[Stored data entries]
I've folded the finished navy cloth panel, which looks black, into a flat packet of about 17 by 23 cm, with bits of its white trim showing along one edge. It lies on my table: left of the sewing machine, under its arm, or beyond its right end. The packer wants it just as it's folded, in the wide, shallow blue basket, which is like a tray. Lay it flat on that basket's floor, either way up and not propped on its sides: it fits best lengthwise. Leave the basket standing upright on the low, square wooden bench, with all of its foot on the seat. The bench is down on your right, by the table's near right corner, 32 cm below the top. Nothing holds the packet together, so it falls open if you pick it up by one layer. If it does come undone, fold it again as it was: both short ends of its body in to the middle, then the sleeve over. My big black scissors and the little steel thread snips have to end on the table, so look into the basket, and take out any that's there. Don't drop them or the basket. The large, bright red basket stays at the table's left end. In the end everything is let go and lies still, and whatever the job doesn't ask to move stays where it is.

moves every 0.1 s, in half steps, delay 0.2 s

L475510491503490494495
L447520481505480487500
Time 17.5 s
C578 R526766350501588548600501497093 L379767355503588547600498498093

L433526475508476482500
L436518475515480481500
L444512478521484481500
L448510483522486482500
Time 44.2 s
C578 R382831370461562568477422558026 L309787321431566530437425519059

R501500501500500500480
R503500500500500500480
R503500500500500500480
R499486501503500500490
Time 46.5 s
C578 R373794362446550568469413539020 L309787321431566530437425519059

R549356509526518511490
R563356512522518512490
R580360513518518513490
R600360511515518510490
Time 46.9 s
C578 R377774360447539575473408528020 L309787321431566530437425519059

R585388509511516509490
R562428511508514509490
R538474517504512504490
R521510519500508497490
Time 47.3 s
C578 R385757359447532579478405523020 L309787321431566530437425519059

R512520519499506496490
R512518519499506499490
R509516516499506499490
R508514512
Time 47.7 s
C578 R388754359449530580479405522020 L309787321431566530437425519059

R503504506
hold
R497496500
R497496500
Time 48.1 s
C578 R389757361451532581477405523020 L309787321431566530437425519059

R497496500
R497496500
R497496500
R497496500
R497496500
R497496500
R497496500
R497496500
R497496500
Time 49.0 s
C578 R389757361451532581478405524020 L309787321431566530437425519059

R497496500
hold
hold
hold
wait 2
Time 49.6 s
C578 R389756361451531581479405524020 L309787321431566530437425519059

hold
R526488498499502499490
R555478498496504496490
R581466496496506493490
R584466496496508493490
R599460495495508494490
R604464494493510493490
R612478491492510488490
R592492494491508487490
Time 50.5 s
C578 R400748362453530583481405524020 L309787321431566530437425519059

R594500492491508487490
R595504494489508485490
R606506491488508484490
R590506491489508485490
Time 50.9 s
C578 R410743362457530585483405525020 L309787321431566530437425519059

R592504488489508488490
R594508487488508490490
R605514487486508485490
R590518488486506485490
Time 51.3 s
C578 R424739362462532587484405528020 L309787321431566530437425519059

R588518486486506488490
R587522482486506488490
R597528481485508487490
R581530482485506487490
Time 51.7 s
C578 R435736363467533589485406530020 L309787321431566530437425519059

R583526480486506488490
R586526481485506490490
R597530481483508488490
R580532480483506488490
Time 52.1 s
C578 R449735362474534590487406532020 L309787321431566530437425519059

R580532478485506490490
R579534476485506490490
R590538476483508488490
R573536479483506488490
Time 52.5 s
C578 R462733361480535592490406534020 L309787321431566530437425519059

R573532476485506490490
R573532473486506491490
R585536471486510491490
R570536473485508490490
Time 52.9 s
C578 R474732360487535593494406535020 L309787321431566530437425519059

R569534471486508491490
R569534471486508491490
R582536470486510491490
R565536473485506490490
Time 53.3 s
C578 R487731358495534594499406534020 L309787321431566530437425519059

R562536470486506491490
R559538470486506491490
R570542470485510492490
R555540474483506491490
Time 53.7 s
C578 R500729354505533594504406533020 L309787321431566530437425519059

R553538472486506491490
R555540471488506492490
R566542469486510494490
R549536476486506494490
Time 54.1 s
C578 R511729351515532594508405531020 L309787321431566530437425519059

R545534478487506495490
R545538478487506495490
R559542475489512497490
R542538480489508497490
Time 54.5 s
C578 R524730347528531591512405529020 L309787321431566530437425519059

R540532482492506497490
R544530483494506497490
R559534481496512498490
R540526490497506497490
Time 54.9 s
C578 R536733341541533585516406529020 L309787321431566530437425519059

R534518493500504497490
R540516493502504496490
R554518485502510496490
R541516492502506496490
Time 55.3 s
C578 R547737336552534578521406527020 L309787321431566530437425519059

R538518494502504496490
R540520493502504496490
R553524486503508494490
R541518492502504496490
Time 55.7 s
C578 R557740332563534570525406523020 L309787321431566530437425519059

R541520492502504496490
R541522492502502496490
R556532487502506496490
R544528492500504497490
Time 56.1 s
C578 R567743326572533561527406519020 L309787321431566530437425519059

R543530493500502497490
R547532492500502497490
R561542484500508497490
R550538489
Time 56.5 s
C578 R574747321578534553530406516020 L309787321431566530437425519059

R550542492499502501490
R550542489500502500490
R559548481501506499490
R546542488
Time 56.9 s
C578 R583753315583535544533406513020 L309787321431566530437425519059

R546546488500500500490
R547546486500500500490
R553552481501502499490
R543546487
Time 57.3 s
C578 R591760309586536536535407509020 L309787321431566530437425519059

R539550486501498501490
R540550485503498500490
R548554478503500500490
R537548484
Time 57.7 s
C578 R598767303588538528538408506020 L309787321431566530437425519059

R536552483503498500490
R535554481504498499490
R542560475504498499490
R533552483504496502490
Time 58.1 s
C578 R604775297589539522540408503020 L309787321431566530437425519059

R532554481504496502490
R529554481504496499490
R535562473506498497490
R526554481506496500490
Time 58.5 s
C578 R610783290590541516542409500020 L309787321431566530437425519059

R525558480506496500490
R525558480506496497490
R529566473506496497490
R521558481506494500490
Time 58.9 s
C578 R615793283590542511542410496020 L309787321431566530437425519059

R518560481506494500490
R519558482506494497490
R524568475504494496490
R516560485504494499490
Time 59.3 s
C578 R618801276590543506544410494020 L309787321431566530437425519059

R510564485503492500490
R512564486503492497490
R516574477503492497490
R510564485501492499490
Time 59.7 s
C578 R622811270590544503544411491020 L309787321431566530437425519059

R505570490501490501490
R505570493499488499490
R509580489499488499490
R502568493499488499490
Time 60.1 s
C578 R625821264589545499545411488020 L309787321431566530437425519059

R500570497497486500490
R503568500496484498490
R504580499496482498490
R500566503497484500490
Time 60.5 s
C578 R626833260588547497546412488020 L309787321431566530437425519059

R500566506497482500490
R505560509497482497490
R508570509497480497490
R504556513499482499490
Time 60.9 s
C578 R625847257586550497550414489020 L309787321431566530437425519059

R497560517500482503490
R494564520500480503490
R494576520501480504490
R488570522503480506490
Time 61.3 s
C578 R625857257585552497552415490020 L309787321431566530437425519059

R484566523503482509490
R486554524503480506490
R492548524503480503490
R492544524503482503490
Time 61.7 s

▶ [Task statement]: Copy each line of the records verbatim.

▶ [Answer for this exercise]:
I've folded the finished navy cloth panel, which looks black, into a flat packet of about 17 by 23 cm, with bits of its white trim showing along one edge. It lies on my table: left of the sewing machine, under its arm, or beyond its right end. The packer wants it just as it's folded, in the wide, shallow blue basket, which is like a tray. Lay it flat on that basket's floor, either way up and not propped on its sides: it fits best lengthwise. Leave the basket standing upright on the low, square wooden bench, with all of its foot on the seat. The bench is down on your right, by the table's near right corner, 32 cm below the top. Nothing holds the packet together, so it falls open if you pick it up by one layer. If it does come undone, fold it again as it was: both short ends of its body in to the middle, then the sleeve over. My big black scissors and the little steel thread snips have to end on the table, so look into the basket, and take out any that's there. Don't drop them or the basket. The large, bright red basket stays at the table's left end. In the end everything is let go and lies still, and whatever the job doesn't ask to move stays where it is.

moves every 0.1 s, in half steps, delay 0.2 s

L475510491503490494495
L447520481505480487500
Time 17.5 s
C578 R526766350501588548600501497093 L379767355503588547600498498093

L433526475508476482500
L436518475515480481500
L444512478521484481500
L448510483522486482500
Time 44.2 s
C578 R382831370461562568477422558026 L309787321431566530437425519059

R501500501500500500480
R503500500500500500480
R503500500500500500480
R499486501503500500490
Time 46.5 s
C578 R373794362446550568469413539020 L309787321431566530437425519059

R549356509526518511490
R563356512522518512490
R580360513518518513490
R600360511515518510490
Time 46.9 s
C578 R377774360447539575473408528020 L309787321431566530437425519059

R585388509511516509490
R562428511508514509490
R538474517504512504490
R521510519500508497490
Time 47.3 s
C578 R385757359447532579478405523020 L309787321431566530437425519059

R512520519499506496490
R512518519499506499490
R509516516499506499490
R508514512
Time 47.7 s
C578 R388754359449530580479405522020 L309787321431566530437425519059

R503504506
hold
R497496500
R497496500
Time 48.1 s
C578 R389757361451532581477405523020 L309787321431566530437425519059

R497496500
R497496500
R497496500
R497496500
R497496500
R497496500
R497496500
R497496500
R497496500
Time 49.0 s
C578 R389757361451532581478405524020 L309787321431566530437425519059

R497496500
hold
hold
hold
wait 2
Time 49.6 s
C578 R389756361451531581479405524020 L309787321431566530437425519059

hold
R526488498499502499490
R555478498496504496490
R581466496496506493490
R584466496496508493490
R599460495495508494490
R604464494493510493490
R612478491492510488490
R592492494491508487490
Time 50.5 s
C578 R400748362453530583481405524020 L309787321431566530437425519059

R594500492491508487490
R595504494489508485490
R606506491488508484490
R590506491489508485490
Time 50.9 s
C578 R410743362457530585483405525020 L309787321431566530437425519059

R592504488489508488490
R594508487488508490490
R605514487486508485490
R590518488486506485490
Time 51.3 s
C578 R424739362462532587484405528020 L309787321431566530437425519059

R588518486486506488490
R587522482486506488490
R597528481485508487490
R581530482485506487490
Time 51.7 s
C578 R435736363467533589485406530020 L309787321431566530437425519059

R583526480486506488490
R586526481485506490490
R597530481483508488490
R580532480483506488490
Time 52.1 s
C578 R449735362474534590487406532020 L309787321431566530437425519059

R580532478485506490490
R579534476485506490490
R590538476483508488490
R573536479483506488490
Time 52.5 s
C578 R462733361480535592490406534020 L309787321431566530437425519059

R573532476485506490490
R573532473486506491490
R585536471486510491490
R570536473485508490490
Time 52.9 s
C578 R474732360487535593494406535020 L309787321431566530437425519059

R569534471486508491490
R569534471486508491490
R582536470486510491490
R565536473485506490490
Time 53.3 s
C578 R487731358495534594499406534020 L309787321431566530437425519059

R562536470486506491490
R559538470486506491490
R570542470485510492490
R555540474483506491490
Time 53.7 s
C578 R500729354505533594504406533020 L309787321431566530437425519059

R553538472486506491490
R555540471488506492490
R566542469486510494490
R549536476486506494490
Time 54.1 s
C578 R511729351515532594508405531020 L309787321431566530437425519059

R545534478487506495490
R545538478487506495490
R559542475489512497490
R542538480489508497490
Time 54.5 s
C578 R524730347528531591512405529020 L309787321431566530437425519059

R540532482492506497490
R544530483494506497490
R559534481496512498490
R540526490497506497490
Time 54.9 s
C578 R536733341541533585516406529020 L309787321431566530437425519059

R534518493500504497490
R540516493502504496490
R554518485502510496490
R541516492502506496490
Time 55.3 s
C578 R547737336552534578521406527020 L309787321431566530437425519059

R538518494502504496490
R540520493502504496490
R553524486503508494490
R541518492502504496490
Time 55.7 s
C578 R557740332563534570525406523020 L309787321431566530437425519059

R541520492502504496490
R541522492502502496490
R556532487502506496490
R544528492500504497490
Time 56.1 s
C578 R567743326572533561527406519020 L309787321431566530437425519059

R543530493500502497490
R547532492500502497490
R561542484500508497490
R550538489
Time 56.5 s
C578 R574747321578534553530406516020 L309787321431566530437425519059

R550542492499502501490
R550542489500502500490
R559548481501506499490
R546542488
Time 56.9 s
C578 R583753315583535544533406513020 L309787321431566530437425519059

R546546488500500500490
R547546486500500500490
R553552481501502499490
R543546487
Time 57.3 s
C578 R591760309586536536535407509020 L309787321431566530437425519059

R539550486501498501490
R540550485503498500490
R548554478503500500490
R537548484
Time 57.7 s
C578 R598767303588538528538408506020 L309787321431566530437425519059

R536552483503498500490
R535554481504498499490
R542560475504498499490
R533552483504496502490
Time 58.1 s
C578 R604775297589539522540408503020 L309787321431566530437425519059

R532554481504496502490
R529554481504496499490
R535562473506498497490
R526554481506496500490
Time 58.5 s
C578 R610783290590541516542409500020 L309787321431566530437425519059

R525558480506496500490
R525558480506496497490
R529566473506496497490
R521558481506494500490
Time 58.9 s
C578 R615793283590542511542410496020 L309787321431566530437425519059

R518560481506494500490
R519558482506494497490
R524568475504494496490
R516560485504494499490
Time 59.3 s
C578 R618801276590543506544410494020 L309787321431566530437425519059

R510564485503492500490
R512564486503492497490
R516574477503492497490
R510564485501492499490
Time 59.7 s
C578 R622811270590544503544411491020 L309787321431566530437425519059

R505570490501490501490
R505570493499488499490
R509580489499488499490
R502568493499488499490
Time 60.1 s
C578 R625821264589545499545411488020 L309787321431566530437425519059

R500570497497486500490
R503568500496484498490
R504580499496482498490
R500566503497484500490
Time 60.5 s
C578 R626833260588547497546412488020 L309787321431566530437425519059

R500566506497482500490
R505560509497482497490
R508570509497480497490
R504556513499482499490
Time 60.9 s
C578 R625847257586550497550414489020 L309787321431566530437425519059

R497560517500482503490
R494564520500480503490
R494576520501480504490
R488570522503480506490
Time 61.3 s
C578 R625857257585552497552415490020 L309787321431566530437425519059

R484566523503482509490
R486554524503480506490
R492548524503480503490
R492544524503482503490
Time 61.7 s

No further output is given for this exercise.